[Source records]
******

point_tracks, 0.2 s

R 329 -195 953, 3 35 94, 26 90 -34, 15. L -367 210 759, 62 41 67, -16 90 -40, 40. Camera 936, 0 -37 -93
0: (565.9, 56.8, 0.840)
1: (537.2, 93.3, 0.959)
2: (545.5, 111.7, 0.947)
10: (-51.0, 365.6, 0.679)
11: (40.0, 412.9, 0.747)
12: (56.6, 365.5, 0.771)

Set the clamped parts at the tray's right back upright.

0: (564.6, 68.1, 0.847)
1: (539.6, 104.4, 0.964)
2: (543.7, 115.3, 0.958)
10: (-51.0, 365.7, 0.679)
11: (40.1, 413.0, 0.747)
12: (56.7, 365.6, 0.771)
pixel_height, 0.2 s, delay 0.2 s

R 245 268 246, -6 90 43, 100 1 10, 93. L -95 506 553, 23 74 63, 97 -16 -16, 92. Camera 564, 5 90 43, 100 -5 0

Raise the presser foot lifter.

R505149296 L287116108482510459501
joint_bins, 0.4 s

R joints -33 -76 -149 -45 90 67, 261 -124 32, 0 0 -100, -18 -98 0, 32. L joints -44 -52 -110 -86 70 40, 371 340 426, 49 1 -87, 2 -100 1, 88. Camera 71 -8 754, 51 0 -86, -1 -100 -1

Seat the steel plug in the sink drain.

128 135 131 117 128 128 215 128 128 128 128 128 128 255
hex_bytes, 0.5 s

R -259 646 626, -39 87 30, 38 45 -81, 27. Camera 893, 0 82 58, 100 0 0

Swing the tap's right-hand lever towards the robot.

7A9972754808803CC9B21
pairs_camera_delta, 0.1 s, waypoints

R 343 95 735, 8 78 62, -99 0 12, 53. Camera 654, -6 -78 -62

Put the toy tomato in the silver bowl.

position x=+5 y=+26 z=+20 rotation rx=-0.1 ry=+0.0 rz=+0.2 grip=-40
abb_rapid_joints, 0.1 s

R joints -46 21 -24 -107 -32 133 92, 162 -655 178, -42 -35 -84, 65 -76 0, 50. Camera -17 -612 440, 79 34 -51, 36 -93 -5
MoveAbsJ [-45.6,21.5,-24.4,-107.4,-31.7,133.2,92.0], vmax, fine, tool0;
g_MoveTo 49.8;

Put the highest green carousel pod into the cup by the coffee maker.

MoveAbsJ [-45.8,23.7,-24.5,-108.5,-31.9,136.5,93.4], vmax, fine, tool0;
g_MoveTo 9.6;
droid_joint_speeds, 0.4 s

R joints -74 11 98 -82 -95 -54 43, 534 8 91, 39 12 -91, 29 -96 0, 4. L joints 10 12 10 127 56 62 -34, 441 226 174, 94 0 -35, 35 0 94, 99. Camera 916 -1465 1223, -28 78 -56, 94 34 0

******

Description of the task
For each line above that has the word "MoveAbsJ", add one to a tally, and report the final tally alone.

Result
2